I started hacking with clojure some time ago. I was looking for a decent language on the JVM and I found a wonderful language. Since it was "JVM stuff" I started working with JVM tools. That it to say, Idea.
Which is great, by the way.
Now I believe my reluctancy to use clojure is related to Idea. Idea has a rigid "project-based" approach. I kind of circumvented it creating a "clojure" project where I put all my scripts, and it kind of works. However, most of the wonderful features of IntelliJ are not useful in Clojure (I have HOF and macros, who needs IDE code-generation?).
On the other hand, I happily use Emacs for most lispish (and functional languages in general) I use. It works great: the interpreter is in its frame and I can just try snippets of code. By the way this is available with LaClojure (that is to say IntelliJ clojure plugin) as well. Well, it was, since now it is broken and does not work with clojure 1.1.
Here I found instructions on adding nice clojure support to TextMate. In principle the support looks rather good, though it seems broken. I have no time right now to fix it.
Edit: apparently it is not an issue with TM bundle. I had issues with cake related to the interaction between some environment variables set by zsh (with my custom zshrc file) and cake. Now the thing works as expected. Still, no REPL by design. Probably the REPL is meant to be in the terminal and that's it. Nonetheless, I don't like it very much.

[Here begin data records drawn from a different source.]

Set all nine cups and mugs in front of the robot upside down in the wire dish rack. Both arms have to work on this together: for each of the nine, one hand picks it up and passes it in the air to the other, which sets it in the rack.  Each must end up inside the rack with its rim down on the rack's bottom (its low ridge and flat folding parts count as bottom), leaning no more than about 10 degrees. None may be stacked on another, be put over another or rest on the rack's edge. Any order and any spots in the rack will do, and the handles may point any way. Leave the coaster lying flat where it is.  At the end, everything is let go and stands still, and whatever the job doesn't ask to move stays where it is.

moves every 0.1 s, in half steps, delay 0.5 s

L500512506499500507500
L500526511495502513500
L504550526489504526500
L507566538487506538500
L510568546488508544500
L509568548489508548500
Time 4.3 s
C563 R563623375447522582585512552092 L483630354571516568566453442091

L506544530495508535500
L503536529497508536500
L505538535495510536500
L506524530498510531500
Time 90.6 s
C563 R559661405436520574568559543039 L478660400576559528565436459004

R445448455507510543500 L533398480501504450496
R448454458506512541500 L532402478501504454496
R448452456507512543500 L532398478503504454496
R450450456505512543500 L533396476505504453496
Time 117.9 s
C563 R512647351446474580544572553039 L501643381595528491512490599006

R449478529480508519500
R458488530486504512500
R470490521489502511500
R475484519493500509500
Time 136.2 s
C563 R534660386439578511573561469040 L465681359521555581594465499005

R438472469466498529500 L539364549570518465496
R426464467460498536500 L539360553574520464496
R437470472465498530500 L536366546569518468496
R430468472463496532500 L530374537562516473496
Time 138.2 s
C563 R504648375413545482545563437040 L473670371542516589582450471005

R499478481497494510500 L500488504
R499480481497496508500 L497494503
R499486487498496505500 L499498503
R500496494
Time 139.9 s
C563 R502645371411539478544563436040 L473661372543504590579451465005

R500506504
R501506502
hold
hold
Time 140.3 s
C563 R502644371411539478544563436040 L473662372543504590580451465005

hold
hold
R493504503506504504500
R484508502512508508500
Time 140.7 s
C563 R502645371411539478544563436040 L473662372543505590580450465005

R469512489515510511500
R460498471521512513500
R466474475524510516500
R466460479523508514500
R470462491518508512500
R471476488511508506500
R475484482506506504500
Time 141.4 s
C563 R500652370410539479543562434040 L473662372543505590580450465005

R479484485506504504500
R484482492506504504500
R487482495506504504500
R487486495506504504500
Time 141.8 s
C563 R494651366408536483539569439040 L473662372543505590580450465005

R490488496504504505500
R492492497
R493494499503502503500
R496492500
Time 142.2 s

The instruction for vim are here and here you can directly download the package. Unfortunately the package seems to have been compiled for windows and I probably should recompile and do a bit of configuration. The documentation is not extremely clear, though it should do. Probably I will try to make it work. Right now does syntax highlighting and all the nice editor things: the piece which I did not manage to make it work is the REPL inside vim.